D. E. S. Maxwell, Modern Irish Drama (Cambridge UP 1984), lists Look at the Heffernans! (Dublin: Talbot 1929); The Glorious Uncertainty (Dublin: P. J. Bourke 1957). James Cahalan, Great Hatred, Little Room, The Irish Historical Novel, 1983, p.110, Brinsley MacNamara, The Clanking of the Chains (1920) not a novel at all but a series of nationalist episodes or historical sketches from Robert Emmet to Sinn Fein. Irish Book Lover 14 for account of the court action by J. J. Weldon, father of Brinsley MacNamara, against PP and others for conspiring and boycotting .., IBL, Vol. XIV (Feb. 1924), p. 25.; also Vol. X on MacNamara leaving his native town (June-July 1919).
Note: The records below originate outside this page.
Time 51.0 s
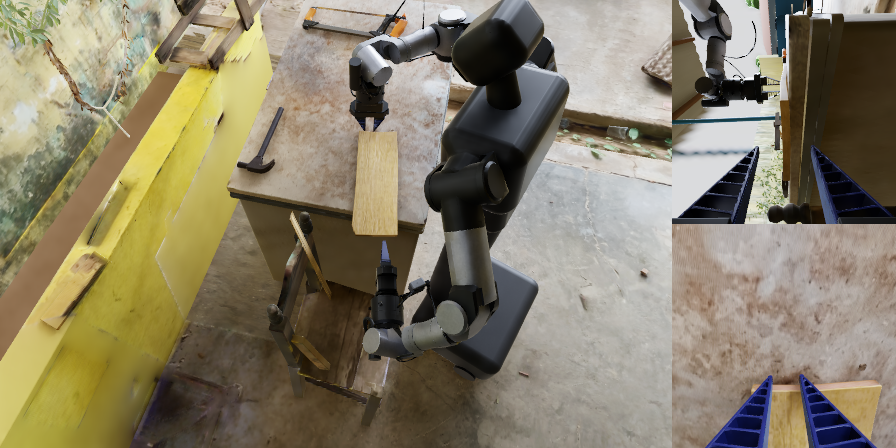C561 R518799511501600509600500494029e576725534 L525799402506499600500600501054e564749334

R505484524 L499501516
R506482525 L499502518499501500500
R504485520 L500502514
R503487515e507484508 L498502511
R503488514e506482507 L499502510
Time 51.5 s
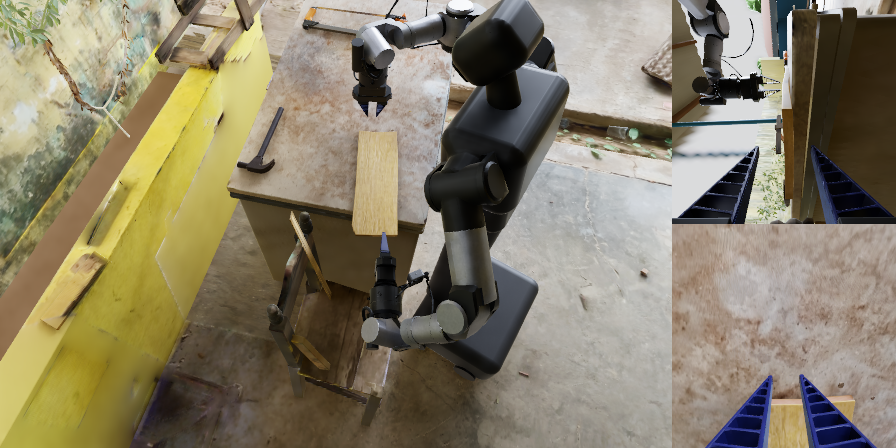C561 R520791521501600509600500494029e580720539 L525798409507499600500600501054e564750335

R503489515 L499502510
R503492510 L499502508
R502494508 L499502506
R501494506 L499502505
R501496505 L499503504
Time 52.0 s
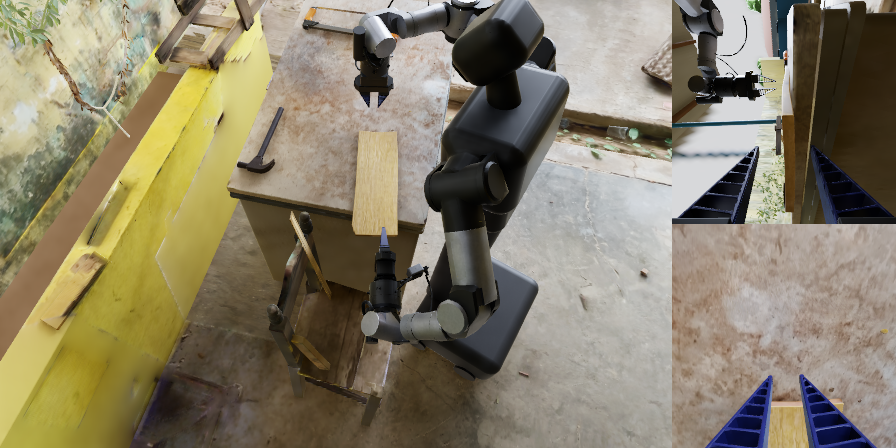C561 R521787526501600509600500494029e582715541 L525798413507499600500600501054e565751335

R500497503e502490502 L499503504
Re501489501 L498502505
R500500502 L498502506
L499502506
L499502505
Seamus Deane, gen. ed., The Field Day Anthology of Irish Writing (Derry: Field Day 1991), Vol. 2, extract from The Valley of the Squinting Windows [1127-31], and BIOG. [1220]. b. John Weldon, son of James Weldon, Delvin schoolmaster; Abbey Players, 1910; first Abbey American tour, 1911; freelance, America, 1911-13; lived in Devlin, 1913-18; unprecedented odium greeted his Valley of the Squinting Windows, and his father was forced to leave the region, the book being burned; MacNamara settled in Quin, Co. Clare and Dublin; nine Abbey plays, Margaret Gillan (1933) uncompromisingly realistic, and Look at the Hiffernans (1926) a most popular comedy; succeeded James Stephen’s as Registrar of the National Gallery, 1924; MIAL, 1935; Abbey director, also 1935; resigned in protest at production of O’Casey’s The Silver Tassie.
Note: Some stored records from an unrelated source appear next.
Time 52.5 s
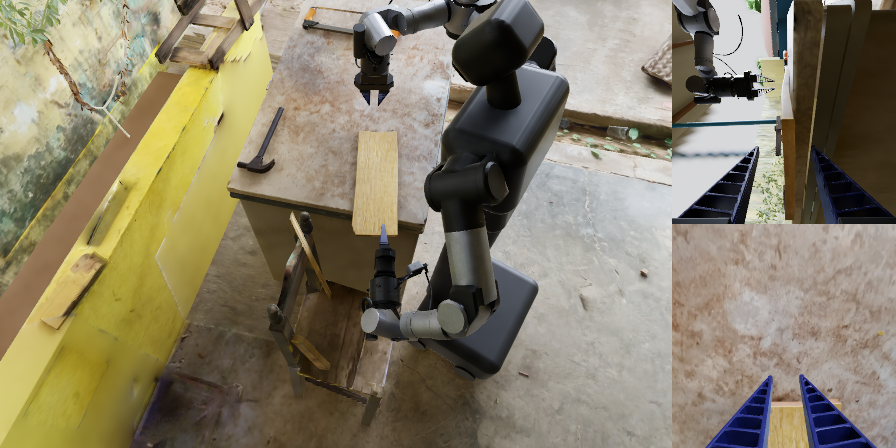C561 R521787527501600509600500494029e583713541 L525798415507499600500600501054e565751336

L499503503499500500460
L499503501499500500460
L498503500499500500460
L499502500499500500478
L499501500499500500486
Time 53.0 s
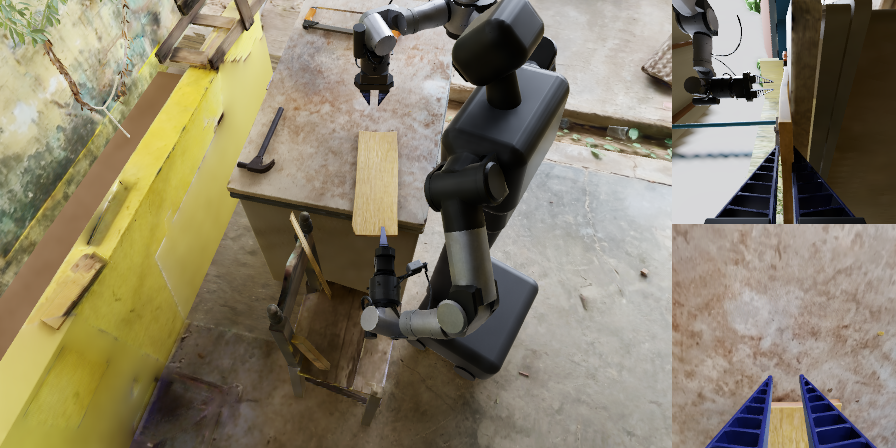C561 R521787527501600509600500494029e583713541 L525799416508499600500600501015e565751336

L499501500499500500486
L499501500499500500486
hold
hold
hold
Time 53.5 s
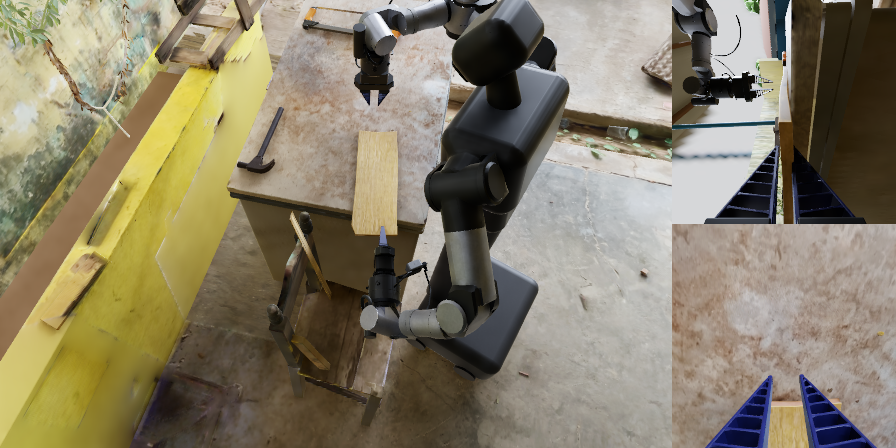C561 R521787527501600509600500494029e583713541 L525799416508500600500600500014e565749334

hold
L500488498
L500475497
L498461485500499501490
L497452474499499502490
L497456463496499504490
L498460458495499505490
Bibl., The Valley of the Squinting Windows (Sampson, Low, Marston 1918); The Clanking of the Chains (Maunsel 1920); The Mirror in the Dusk (Maunsel & Roberts 1921); Look at the Hiffernans (Dublin: Talbot 1926); The Various Lives of Marcus Igoe (Sampson &c. 1919); Margaret Gillan (Allen & Unwin 1934), play; Some Curious People (Dublin: Talbot 1945), short stories; Michael Caravan (Dublin: Talbot 1951); The Whole Story of XYZ (Belfast 1951); The Glorious Uncertainty (Dublin: PJ Bourke n.d.). [Criticism as supra.]

Donagh MacDonagh, ed. Oxford Irish Verse, selects ‘‘On Seeing Swift in Laracor’’, which deals with Swift and his servant Patrick Brell, who ‘sold him for a show.’
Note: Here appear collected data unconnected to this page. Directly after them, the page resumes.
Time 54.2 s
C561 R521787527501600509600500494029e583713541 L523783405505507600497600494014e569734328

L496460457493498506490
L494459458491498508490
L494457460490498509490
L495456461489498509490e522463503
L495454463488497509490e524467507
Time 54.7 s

Belfast Central Public Library holds Abbey Plays 1899-1948; The Clanking of the Chains; Drangle, Sis, and Co. (n.d.); Glorious Uncertainty (1910); Look at the Heffernans (n.d.); Michael Caravan (1946); The Mirror in the Dusk (1928); Return to Ebontheever (1930); The Smiling Faces (1929); Some Curious People (1945); The Valley of the Squinting Windows (1918); The Various Lives of Marcus Igoe (1929).